How do you sketch the graph `y=x^4-x^3-x` using the first and second derivatives?

`y = x^4-x^3-x`

Using the power rule

`y' = 4x^3-3x^2-1`

`y'' = 12x^2-6x`

For turning points of `y`: `y'=0`

`:. 4x^3-3x^2-1 =0`

This is a polynomial of degree 3. To find zeros for polynomials of degree 3 or higher we use Rational Root Test.

The Rational Root Theorem tells you that if the polynomial has a rational zero then it must be a fraction `p/q`, where p is a factor of the trailing constant and q is a factor of the leading coefficient.

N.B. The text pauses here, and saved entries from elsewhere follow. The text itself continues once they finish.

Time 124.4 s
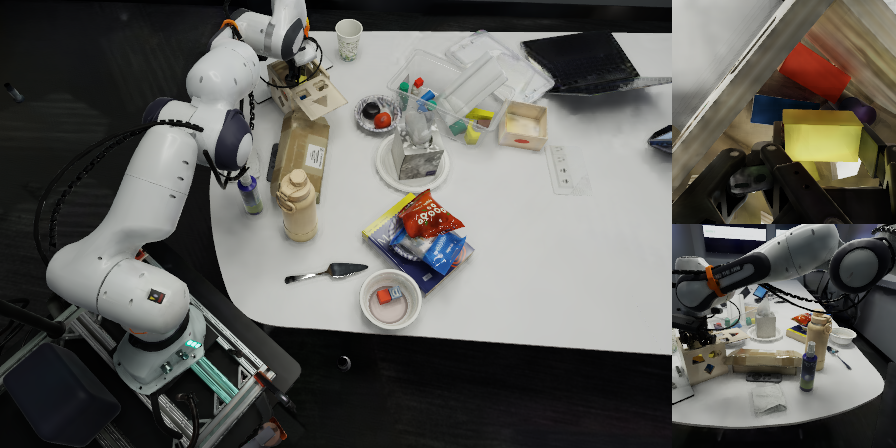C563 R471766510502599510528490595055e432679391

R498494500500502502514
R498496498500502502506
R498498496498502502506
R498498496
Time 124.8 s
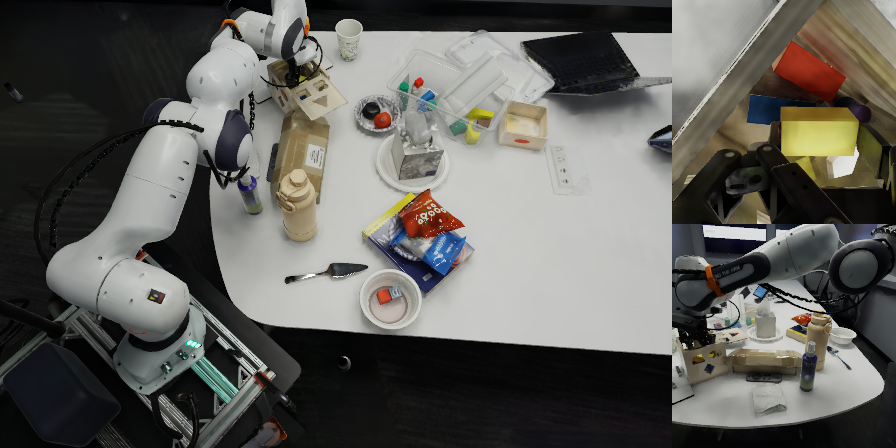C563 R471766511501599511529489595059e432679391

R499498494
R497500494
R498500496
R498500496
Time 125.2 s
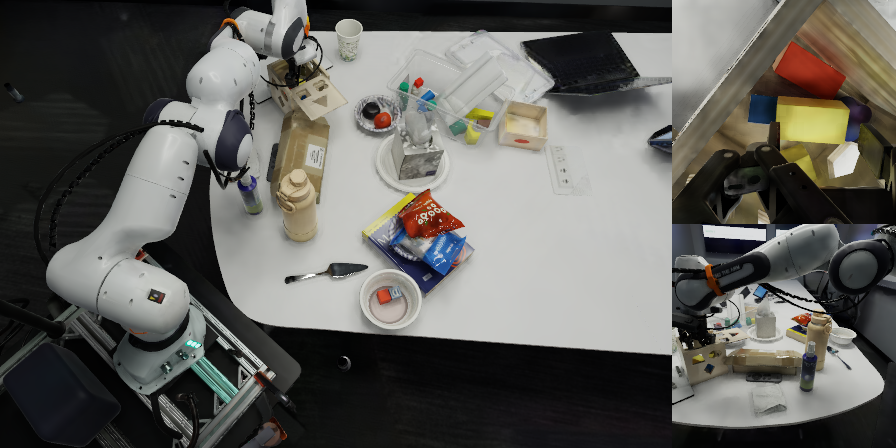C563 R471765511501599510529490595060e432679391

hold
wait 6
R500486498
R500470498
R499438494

In this case the factors of the leading coefficient `(4)` are `1,2,4 [q]`
and factor of the trailing constant `(-1)` is `1 [p]`

Hence, the possible rational roots of `y'` are `+-1/1, +-1/2, +-1/4`

Testing each in turn reveals `y'(1) = 4-3-1=0`

Hence `x=1` is a rational root of `y' -> (x-1)` is a factor.

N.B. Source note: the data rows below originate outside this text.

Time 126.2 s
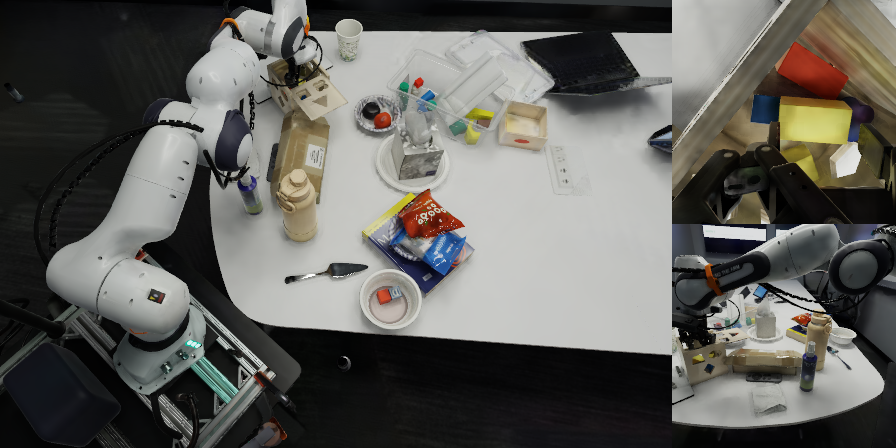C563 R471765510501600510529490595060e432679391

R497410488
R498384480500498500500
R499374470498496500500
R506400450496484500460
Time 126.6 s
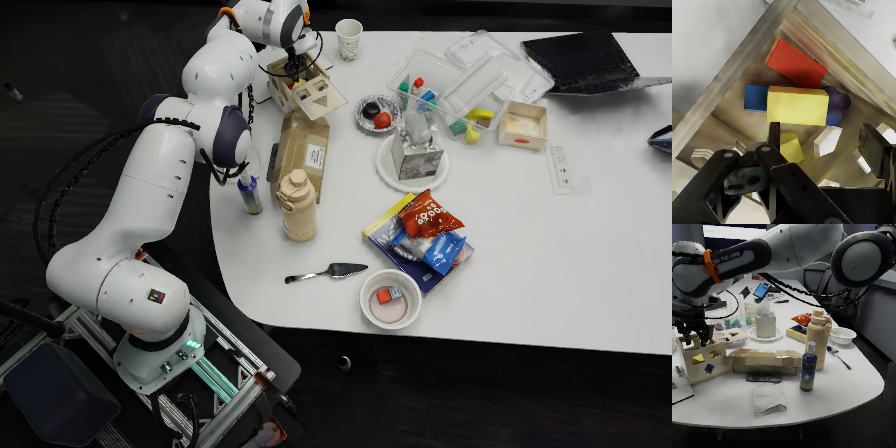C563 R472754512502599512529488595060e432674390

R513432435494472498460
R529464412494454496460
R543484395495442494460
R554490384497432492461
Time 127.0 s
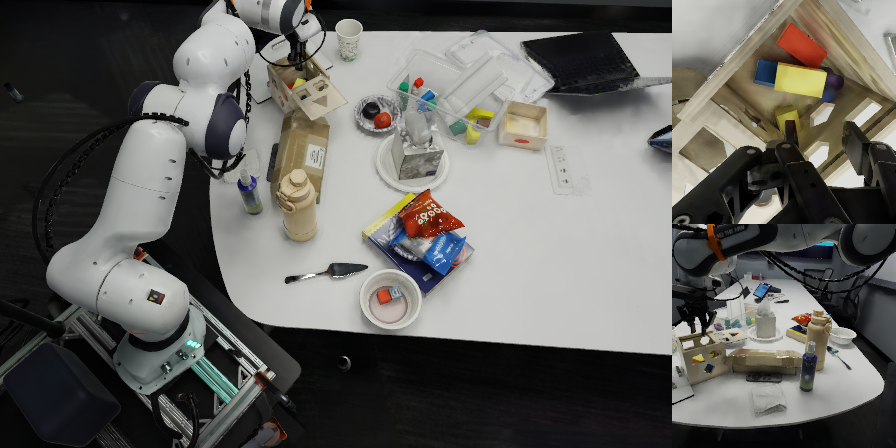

To find any other real roots:

`(4x^3-3x^2-1 )/(x-1) = 4x^2+x+1`

This is a quadtatic of the form: `ax^2+bx+c`

Test for real roots: `b^2-4ac>=0`

`1^2-4xx4xx1<0 ->` the other two roots `in CC`

Hence, `x=1` is the only real root of `y'`

To test the nature of `y(1)`:

`y''(1) = 12-6 > 0 -> y(1) = y_min =-1`

`:. y` has a single minimum value of `-1` at `x=1`

By inspection it is clear that `y` has a zero at `x=0`

To find other zeros:

`x^3-x^2-1=0`

Unfortunately, this cubic has no rational roots and one real root at `x approx 1.46557` This result was obtained using an online polynomial root calculator: http://www.mathportal.org/calculators/polynomials-solvers/polynomial-roots-calculator.php

We now have the critical points of `y` shown on the graph below

graph{x^4-x^3-x [-10, 10, -5, 5]}

[NB: In practice, it would probably be necessary to plot a few extra points in the interval, say, `(-1.2,+2)` to produce this graph.]